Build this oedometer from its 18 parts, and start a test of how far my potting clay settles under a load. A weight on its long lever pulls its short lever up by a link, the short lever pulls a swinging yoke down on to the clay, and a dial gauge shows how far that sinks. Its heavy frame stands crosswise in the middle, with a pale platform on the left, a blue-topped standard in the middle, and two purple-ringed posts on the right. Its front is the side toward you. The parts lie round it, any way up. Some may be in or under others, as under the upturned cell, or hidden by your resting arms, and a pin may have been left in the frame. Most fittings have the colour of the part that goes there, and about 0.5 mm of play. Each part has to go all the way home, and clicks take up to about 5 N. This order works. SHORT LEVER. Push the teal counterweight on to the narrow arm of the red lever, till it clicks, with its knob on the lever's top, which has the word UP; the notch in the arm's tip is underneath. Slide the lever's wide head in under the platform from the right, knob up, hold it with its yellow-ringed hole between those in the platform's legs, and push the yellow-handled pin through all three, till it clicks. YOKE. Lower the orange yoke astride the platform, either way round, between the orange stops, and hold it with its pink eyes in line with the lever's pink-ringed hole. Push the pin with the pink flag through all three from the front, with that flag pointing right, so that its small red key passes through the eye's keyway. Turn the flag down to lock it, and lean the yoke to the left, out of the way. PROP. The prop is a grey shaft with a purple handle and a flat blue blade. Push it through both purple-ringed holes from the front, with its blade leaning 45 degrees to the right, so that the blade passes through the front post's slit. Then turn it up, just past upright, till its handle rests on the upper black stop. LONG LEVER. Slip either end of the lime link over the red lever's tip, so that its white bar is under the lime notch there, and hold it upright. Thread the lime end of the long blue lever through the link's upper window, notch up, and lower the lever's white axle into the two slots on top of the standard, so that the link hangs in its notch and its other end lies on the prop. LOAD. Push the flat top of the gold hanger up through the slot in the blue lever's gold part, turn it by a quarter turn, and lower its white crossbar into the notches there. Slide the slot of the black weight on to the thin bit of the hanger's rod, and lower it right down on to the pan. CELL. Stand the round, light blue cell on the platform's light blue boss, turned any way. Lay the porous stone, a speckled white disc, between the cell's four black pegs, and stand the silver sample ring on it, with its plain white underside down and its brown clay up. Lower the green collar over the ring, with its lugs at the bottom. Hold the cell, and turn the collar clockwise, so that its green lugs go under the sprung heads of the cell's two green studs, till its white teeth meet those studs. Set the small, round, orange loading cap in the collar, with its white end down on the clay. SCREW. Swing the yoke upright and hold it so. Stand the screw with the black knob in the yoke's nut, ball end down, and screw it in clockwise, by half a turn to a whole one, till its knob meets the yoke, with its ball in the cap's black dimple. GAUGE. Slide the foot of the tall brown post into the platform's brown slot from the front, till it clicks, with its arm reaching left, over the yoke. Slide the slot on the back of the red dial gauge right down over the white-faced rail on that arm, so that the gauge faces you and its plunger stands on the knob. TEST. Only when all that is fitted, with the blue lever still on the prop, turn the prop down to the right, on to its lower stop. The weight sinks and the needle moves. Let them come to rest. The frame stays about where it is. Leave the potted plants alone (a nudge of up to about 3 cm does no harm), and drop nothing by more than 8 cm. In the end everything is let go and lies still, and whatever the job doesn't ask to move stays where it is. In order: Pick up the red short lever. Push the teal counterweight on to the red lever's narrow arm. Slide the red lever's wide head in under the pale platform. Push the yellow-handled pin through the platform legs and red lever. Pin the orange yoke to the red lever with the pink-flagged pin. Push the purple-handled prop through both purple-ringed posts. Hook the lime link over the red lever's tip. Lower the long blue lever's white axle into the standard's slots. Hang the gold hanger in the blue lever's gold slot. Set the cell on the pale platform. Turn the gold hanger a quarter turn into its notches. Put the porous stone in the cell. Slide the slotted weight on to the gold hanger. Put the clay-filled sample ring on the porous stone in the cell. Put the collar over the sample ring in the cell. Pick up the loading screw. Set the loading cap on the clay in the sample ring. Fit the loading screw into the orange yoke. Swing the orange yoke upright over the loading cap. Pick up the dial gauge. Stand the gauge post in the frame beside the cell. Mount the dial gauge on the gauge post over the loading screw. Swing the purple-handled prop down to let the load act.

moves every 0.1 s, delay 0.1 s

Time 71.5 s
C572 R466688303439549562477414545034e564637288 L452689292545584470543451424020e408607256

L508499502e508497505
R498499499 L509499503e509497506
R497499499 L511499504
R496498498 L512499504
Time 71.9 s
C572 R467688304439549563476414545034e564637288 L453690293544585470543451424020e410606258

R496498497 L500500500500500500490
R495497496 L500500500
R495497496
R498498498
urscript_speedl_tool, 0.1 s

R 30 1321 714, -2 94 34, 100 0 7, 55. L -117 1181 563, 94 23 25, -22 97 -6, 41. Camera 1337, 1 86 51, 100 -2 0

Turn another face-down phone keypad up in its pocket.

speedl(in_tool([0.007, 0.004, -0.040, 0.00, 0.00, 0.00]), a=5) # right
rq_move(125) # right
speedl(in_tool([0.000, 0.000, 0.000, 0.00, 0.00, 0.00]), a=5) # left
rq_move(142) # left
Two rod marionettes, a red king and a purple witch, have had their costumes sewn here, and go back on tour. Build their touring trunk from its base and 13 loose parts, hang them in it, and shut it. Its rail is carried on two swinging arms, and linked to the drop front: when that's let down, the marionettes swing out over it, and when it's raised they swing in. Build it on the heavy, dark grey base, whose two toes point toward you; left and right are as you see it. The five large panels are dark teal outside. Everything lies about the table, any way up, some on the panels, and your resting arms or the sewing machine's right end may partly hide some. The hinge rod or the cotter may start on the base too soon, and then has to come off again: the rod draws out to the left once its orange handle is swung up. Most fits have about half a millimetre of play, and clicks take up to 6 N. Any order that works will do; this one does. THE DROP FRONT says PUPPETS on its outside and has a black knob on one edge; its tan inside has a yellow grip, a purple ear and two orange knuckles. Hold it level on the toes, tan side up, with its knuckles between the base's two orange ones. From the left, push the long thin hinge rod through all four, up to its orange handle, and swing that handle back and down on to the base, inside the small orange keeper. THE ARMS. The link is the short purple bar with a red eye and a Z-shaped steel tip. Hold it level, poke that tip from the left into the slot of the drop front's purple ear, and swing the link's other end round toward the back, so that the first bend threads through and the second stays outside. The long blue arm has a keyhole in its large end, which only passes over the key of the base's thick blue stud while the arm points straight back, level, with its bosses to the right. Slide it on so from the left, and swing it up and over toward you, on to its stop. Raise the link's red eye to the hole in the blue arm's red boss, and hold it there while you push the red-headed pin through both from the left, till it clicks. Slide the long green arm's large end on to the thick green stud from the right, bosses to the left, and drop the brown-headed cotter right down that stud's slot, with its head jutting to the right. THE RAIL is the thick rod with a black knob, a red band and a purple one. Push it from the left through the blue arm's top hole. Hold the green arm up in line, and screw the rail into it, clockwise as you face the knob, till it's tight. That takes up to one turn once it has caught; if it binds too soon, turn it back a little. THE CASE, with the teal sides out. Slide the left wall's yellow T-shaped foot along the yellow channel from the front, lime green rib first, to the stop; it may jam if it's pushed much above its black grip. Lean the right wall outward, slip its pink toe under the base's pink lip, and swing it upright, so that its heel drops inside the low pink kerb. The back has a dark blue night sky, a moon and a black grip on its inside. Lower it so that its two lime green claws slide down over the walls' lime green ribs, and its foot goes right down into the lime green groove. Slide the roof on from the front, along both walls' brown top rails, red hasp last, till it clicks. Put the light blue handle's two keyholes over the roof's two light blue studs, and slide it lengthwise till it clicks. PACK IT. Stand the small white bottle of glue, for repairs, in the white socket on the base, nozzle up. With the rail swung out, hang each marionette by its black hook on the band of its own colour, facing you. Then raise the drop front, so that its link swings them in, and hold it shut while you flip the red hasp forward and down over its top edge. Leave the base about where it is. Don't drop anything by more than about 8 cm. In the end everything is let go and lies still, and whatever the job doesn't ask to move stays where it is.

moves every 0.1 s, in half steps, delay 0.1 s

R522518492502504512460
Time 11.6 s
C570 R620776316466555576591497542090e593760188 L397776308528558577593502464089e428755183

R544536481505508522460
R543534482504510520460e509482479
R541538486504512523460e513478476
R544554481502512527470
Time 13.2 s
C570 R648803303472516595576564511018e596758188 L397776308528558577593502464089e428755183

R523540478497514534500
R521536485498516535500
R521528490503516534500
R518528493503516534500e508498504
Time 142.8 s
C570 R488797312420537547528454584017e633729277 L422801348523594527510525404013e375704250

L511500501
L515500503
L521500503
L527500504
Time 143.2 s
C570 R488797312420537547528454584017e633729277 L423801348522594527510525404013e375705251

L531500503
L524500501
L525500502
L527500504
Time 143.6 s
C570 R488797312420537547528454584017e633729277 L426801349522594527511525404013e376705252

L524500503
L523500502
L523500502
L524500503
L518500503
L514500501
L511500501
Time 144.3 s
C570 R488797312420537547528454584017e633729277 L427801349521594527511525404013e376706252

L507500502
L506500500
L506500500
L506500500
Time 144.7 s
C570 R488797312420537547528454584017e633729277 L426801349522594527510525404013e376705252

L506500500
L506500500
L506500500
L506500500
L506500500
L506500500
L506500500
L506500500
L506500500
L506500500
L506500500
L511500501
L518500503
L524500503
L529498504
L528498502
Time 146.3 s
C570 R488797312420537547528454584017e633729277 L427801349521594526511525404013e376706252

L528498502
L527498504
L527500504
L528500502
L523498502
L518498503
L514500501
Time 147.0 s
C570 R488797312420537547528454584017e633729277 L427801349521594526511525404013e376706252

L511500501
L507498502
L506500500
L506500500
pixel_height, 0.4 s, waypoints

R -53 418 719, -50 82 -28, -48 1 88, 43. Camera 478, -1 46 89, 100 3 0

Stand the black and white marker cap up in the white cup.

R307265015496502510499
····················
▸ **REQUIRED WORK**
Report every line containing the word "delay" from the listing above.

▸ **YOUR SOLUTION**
moves every 0.1 s, delay 0.1 s
moves every 0.1 s, in half steps, delay 0.1 s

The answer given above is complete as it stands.